Deux coups de sonnette pressés retentirent. André courut à la porte, Mme de Mercy était là, contrariée. Elle lui souffla à l'oreille:

--La jeune sage-femme n'a pu venir, c'est la mère que j'ai amenée, aie confiance, mais préviens ta femme.

Quand elle sut que ce ne serait pas Mme Rollin qui l'assisterait, Toinette poussa un cri, trépigna et se refusa absolument à recevoir la vieille; et ce gros chagrin et ce refus entêté s'exhalaient en mots colères, que la matrone, dans la pièce à côté, entendait sans sourciller, avec la philosophie d'une femme qui en a vu bien d'autres.

Une nouvelle douleur, bien mieux que toute exhortation, coupa court au débat. Toinette chancela, les yeux pleins de larmes, et dit, avec cet air de souffrance animale qui attendrit les plus forts:

--Faites de moi ce que vous voudrez. Ah! mon Dieu!

Trois minutes après, elle et Mme Pâquot étaient bonnes amies.

--Rien à craindre avant cinq ou six heures,--dit la grosse femme, en sortant de la chambre, à André et à Mme de Mercy qui, debout, anxieux, se regardaient sans parler.

--Faut-il qu'elle se couche?

--Non, elle peut marcher, nous avons du temps devant nous.

--Alors,--proposa insidieusement Mme Ouflon, montrant sa figure digne,--on pourrait peut-être dîner?

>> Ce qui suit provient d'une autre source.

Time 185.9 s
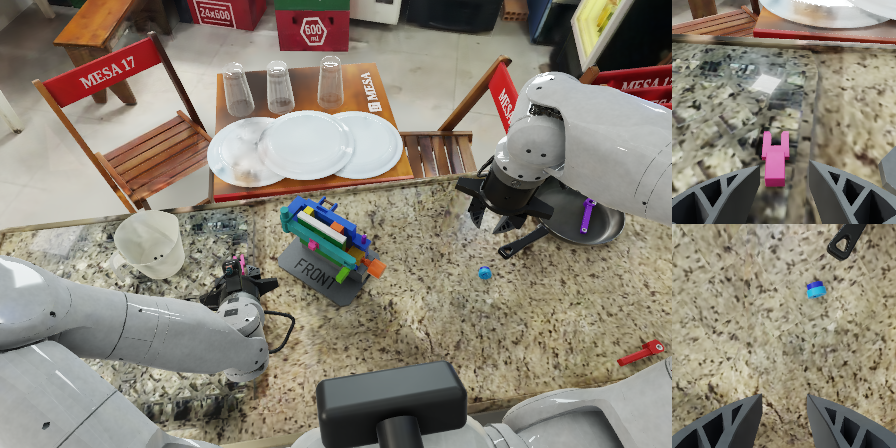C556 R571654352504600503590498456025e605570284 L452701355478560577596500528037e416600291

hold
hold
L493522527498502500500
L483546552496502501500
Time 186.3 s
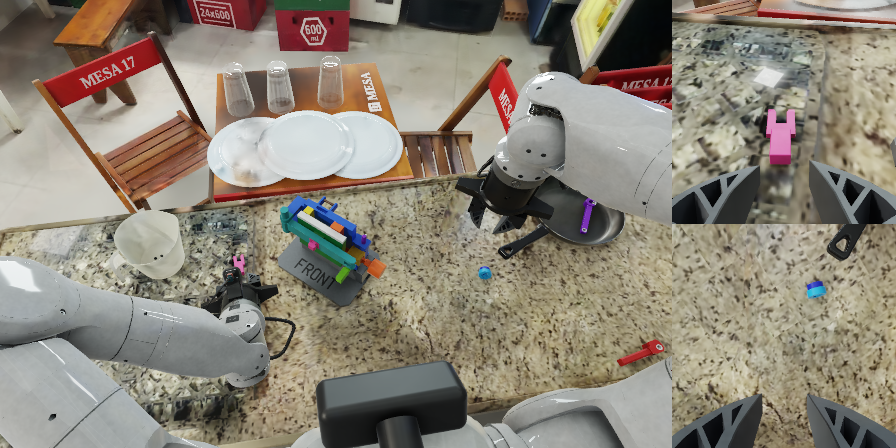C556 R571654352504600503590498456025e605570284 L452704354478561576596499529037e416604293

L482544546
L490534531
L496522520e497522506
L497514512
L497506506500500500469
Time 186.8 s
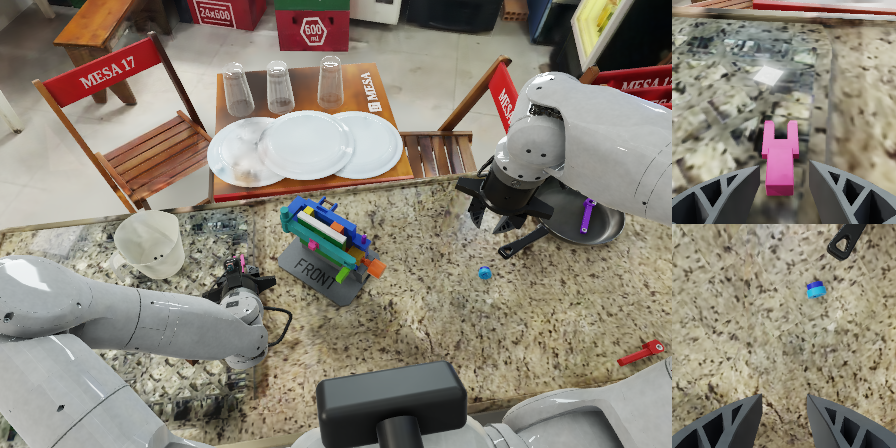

La sage-femme y consentit tout de suite, et l'on s'attabla sans cérémonies. Mme de Mercy fit en cela preuve d'une condescendance réelle. Car, elle n'ignorait pas que, dans les châteaux où la sage-femme se vantait d'être continuellement appelée, il est séant de servir à part; mais quoi! l'on était pauvre, il fallait s'accommoder, et elle découpa elle-même, dînant peu, toute troublée. Mme Pâquot mangea placidement, avec une expression de sérénité tout à fait rassurante. André ne put et ne voulut rien prendre; il trouvait cruel de dîner, comme si rien ne se passait, sous les yeux de sa femme, qui allait et venait, s'asseyant près de lui, voulant le servir.

Après le repas, on prit les dispositions d'usage.

Le grand lit, dans le fond, resta vide. Toinette s'étendit sur un petit lit bas, un drap jeté sur elle. Dans le foyer, de grosses bûches se consumaient doucement, toutes rouges. Point d'autre bruit dans la pièce aux rideaux tirés et aux tentures closes, que le tic-tac régulier d'un cadran. Une lampe sur la cheminée tombait d'aplomb sur le lit; seule la tête de la femme restait dans l'ombre; une veilleuse perdue dans un coin, éclairait vaguement ses traits, qui pâlissaient à chaque minute davantage.

Peu à peu les gros soupirs d'enfant, devenus une plainte, un sanglot rauque, se changèrent en cris forts, plaintifs. Rien ne pouvait soulager Toinette; elle devait, selon la parole cruelle, enfanter dans la douleur. André lui avait livré sa main et son poignet; et cette main d'homme et ce poignet vigoureux, Toinette les broyait par instants, dans une étreinte violente, où les ongles crevaient la chair. Il la sentait, cette pression désespérée, et il souffrait d'être impuissant; une colère sourde montait en lui, contre l'injuste douleur. Le silence lui semblait aussi trop calme, et l'immobilité des personnages l'angoissait. Il les voyait, rigides dans l'ombre: Mme de Mercy pâle comme du marbre, avec des yeux brillants et un sourire crispé; la sage-femme étendue dans un fauteuil, tournant benoîtement ses pouces et dodelinant de la tête, déjà presque assoupie.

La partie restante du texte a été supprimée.